State Council of Ceylon
- Citation: Ordinance No. 20 of 1931
- Territorial extent: British Ceylon
- Enacted by: State Council of Ceylon
- Enacted: 1931

= Land Settlement Ordinance =

Sri Lankan legislation

The Land Settlement Ordinance No. 20 of 1931 also known as the Land Settlement Ordinance was a legislation in British Ceylon on 5 November 1931 to adjudicate land ownership, formalize titles, and facilitate the redistribution of land for agricultural development. Enacted by the State Council of Ceylon, during the transition to limited self-rule under the Donoughmore Constitution; the ordinance was a key component of early land reform efforts driven by D. S. Senanayake, then Minister of Agriculture and Lands. It aimed to address the displacement of rural communities by the colonial plantation economy and the growing landlessness among peasants.

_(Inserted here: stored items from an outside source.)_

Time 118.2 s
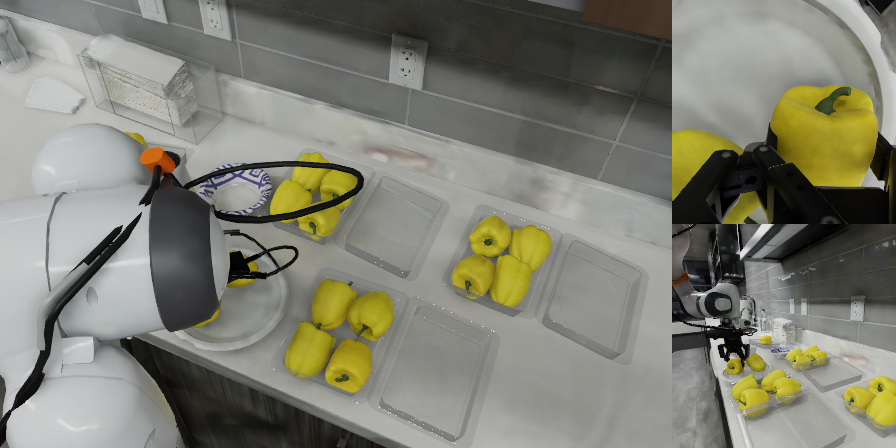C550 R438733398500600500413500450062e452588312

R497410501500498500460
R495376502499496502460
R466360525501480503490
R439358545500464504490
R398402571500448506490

==Provisions of the Ordinance==
The ordinance empowered Settlement Officers to:

- Conduct public inquiries into land claims,
- Determine ownership and usage rights based on documents or testimony,
- Classify land as private, communal, or crown,
- Issue titles, grants, and permits,
- Prepare village settlement registers and land maps.

Appeals could be made to the District Court or the Supreme Court, but the bureaucratic nature of the process often disadvantaged illiterate or marginalized rural populations.